An example of the profile:
------------------------------------------
 # trace-cmd record --profile sleep 1
 # trace-cmd report --profile --comm sleep
task: sleep-21611
  Event: sched_switch:R (1) Total: 99442 Avg: 99442 Max: 99442 Min:99442
     <stack> 1 total:99442 min:99442 max:99442 avg=99442
       => ftrace_raw_event_sched_switch (0xffffffff8105f812)
       => __schedule (0xffffffff8150810a)
       => preempt_schedule (0xffffffff8150842e)
       => ___preempt_schedule (0xffffffff81273354)
       => cpu_stop_queue_work (0xffffffff810b03c5)
       => stop_one_cpu (0xffffffff810b063b)
       => sched_exec (0xffffffff8106136d)
       => do_execve_common.isra.27 (0xffffffff81148c89)
       => do_execve (0xffffffff811490b0)
       => SyS_execve (0xffffffff811492c4)
       => return_to_handler (0xffffffff8150e3c8)

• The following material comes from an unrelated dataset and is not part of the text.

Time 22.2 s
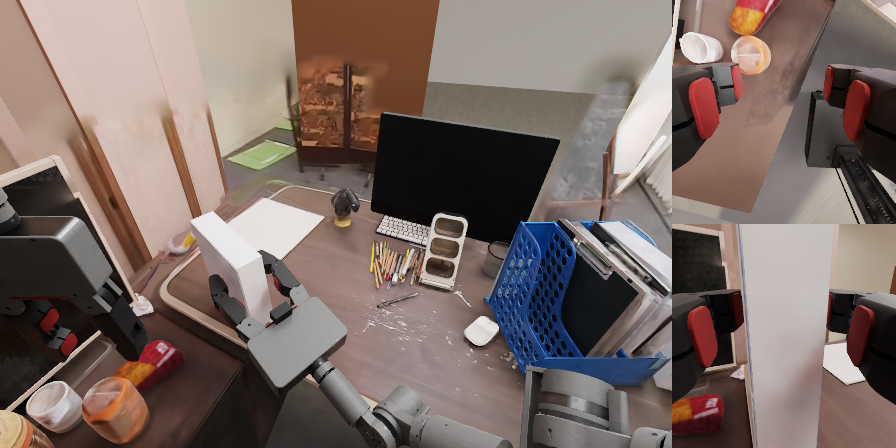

       => stub_execve (0xffffffff8150c699)
  Event: sched_switch:S (1) Total: 1000506680 Avg: 1000506680 Max: 1000506680 Min:1000506680
     <stack> 1 total:1000506680 min:1000506680 max:1000506680 avg=1000506680
       => ftrace_raw_event_sched_switch (0xffffffff8105f812)
       => __schedule (0xffffffff8150810a)

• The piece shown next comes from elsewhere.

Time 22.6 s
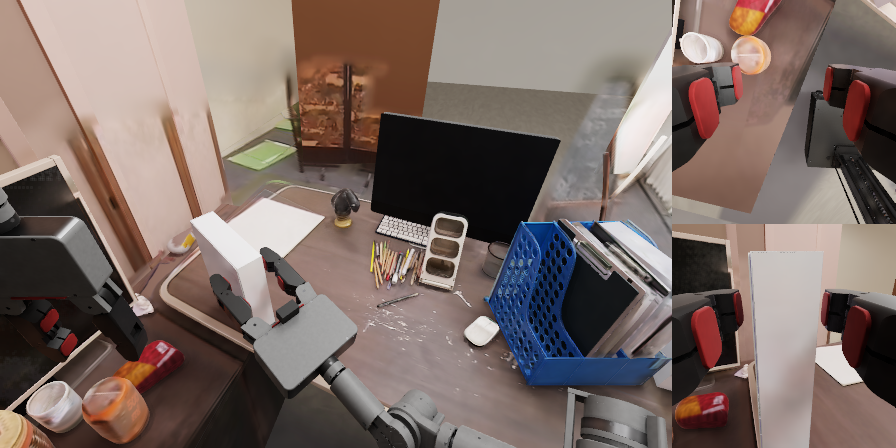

       => schedule (0xffffffff815084b8)
       => do_nanosleep (0xffffffff8150b22c)
       => hrtimer_nanosleep (0xffffffff8108d647)

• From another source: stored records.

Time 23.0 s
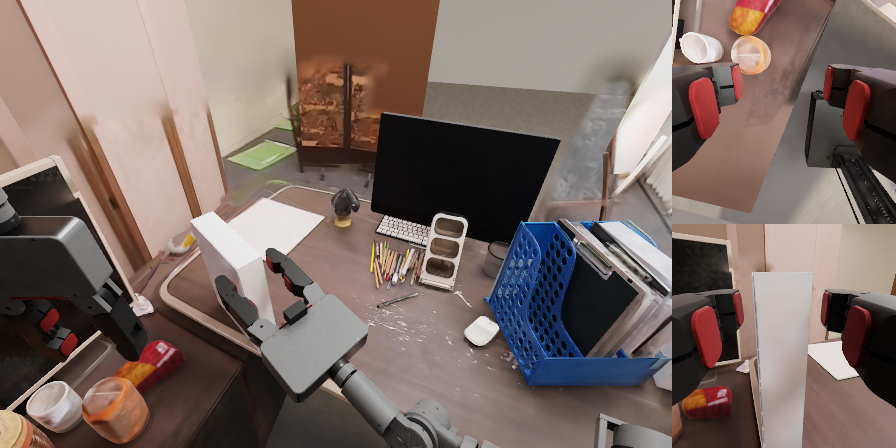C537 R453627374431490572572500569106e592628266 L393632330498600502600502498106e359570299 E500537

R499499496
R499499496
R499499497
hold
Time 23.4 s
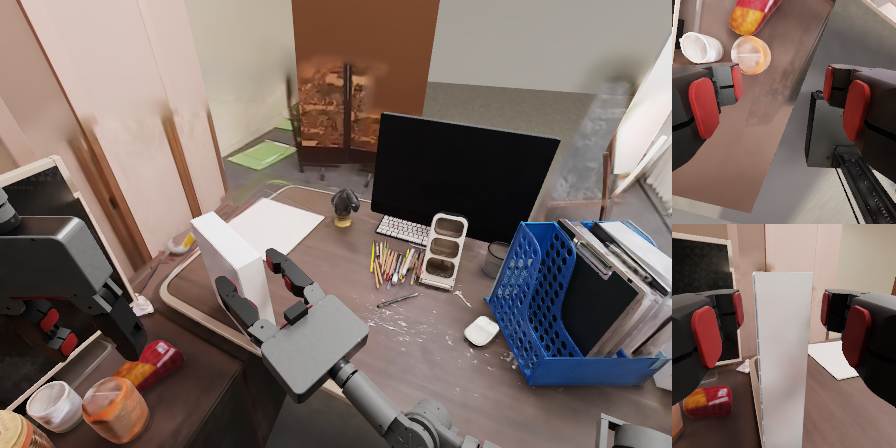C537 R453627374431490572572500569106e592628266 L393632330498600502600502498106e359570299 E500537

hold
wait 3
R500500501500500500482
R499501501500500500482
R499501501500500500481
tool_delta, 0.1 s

       => SyS_nanosleep (0xffffffff8108d72c)
       => return_to_handler (0xffffffff8150e3c8)
       => tracesys_phase2 (0xffffffff8150c304)
  Event: sched_wakeup:21611 (1) Total: 30326 Avg: 30326 Max: 30326 Min:30326
     <stack> 1 total:30326 min:30326 max:30326 avg=30326
       => ftrace_raw_event_sched_wakeup_template (0xffffffff8105f653)
       => ttwu_do_wakeup (0xffffffff810606eb)
       => ttwu_do_activate.constprop.124 (0xffffffff810607c8)
       => try_to_wake_up (0xffffffff8106340a)
------------------------------------------

SEE ALSO
--------
trace-cmd(1), trace-cmd-report(1), trace-cmd-start(1), trace-cmd-stop(1),
trace-cmd-extract(1), trace-cmd-reset(1), trace-cmd-split(1),
trace-cmd-list(1), trace-cmd-listen(1), trace-cmd-profile(1)

AUTHOR
------
Written by Steven Rostedt, <[email protected]>

RESOURCES
---------
https://git.kernel.org/pub/scm/utils/trace-cmd/trace-cmd.git/

COPYING
-------
Copyright \(C) 2010 Red Hat, Inc. Free use of this software is granted under
the terms of the GNU Public License (GPL).